Despite music being such a unifying and connecting force, my experience of gigs has often revealed the slightly cattier, competitive-fangirl end of the live music spectrum. With each crowd member hellbent on being as close to the front as possible, often in order to get the best shot of the gig for TikTok, it feels like the reason we are all there together is easily forgotten. At Paris Paloma’s gig at the Islington Assembly Hall however, the atmosphere could

not have been more nurturing and welcoming. Minutes after arriving, my friend and I were handed cut out paper hearts, each with the instruction to place them over our phone torches during Paloma’s latest single, my mind (now). The project was received with a flood of gratitude from Paloma and her band. We were greeted by a stage adorned with an enormous moon floating across it, creating an other-wordly feeling in an already special venue, rich as the Assembly Hall is with its almost 100 year history. Eight members of London Contemporary Voices choir opened the night - each took a turn to play an original song, supported with choral arrangements from the other seven. Setting the tone for the rest of the night, it was beautiful to see these talented people, usually parts of a bigger collective, share solo work and be so supportive of each other. It felt candid, relaxed and authentic.

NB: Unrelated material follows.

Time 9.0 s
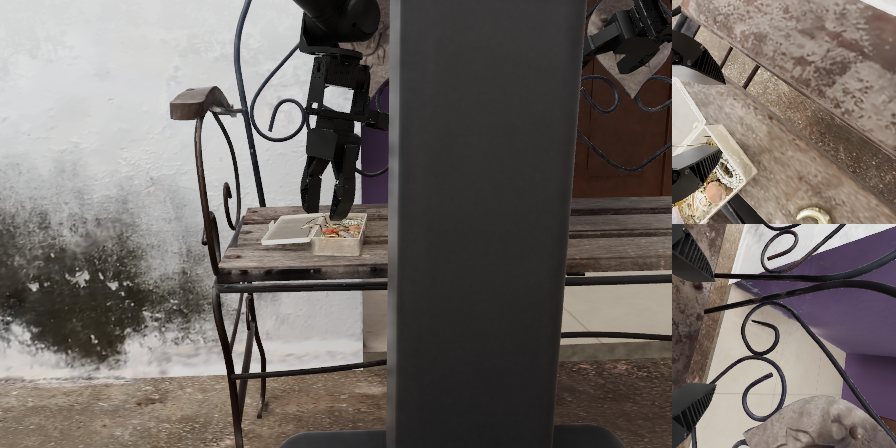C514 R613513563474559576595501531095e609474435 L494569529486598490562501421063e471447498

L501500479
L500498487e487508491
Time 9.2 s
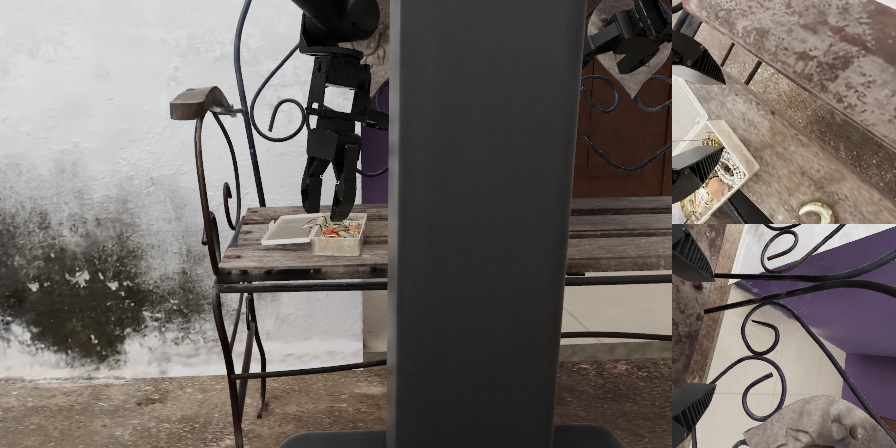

Paris Paloma’s set wove unreleased tracks with those more familiar - even for the unheard songs, the crowd was incredibly engaged. With a primarily female audience, there was a wonderful sense of community, of being united by the catharsis of screaming along to Paloma’s female-rage centred tracks. We jokingly discussed with those beside us in the crowd how Paloma completes the ‘big three’ of women making ethereal, epic and somewhat gothic songs about the female experience (joining Ethel Cain and Florence Welch), and she absolutely lived up to that title in her set. In an interview with DORK Magazine last October, Paloma explained how she didn’t ‘want to reduce the meaning of being a woman to our capacity for pain and anger’, and one could indeed feel how she balanced her songs on those subjects with lighter interactions with the crowd, making jokes about her mum being in attendance and giggling along with us about how extra the moon was. She came across as warm and down-to-earth. With her album set for release this summer, Paris Paloma is only just getting started.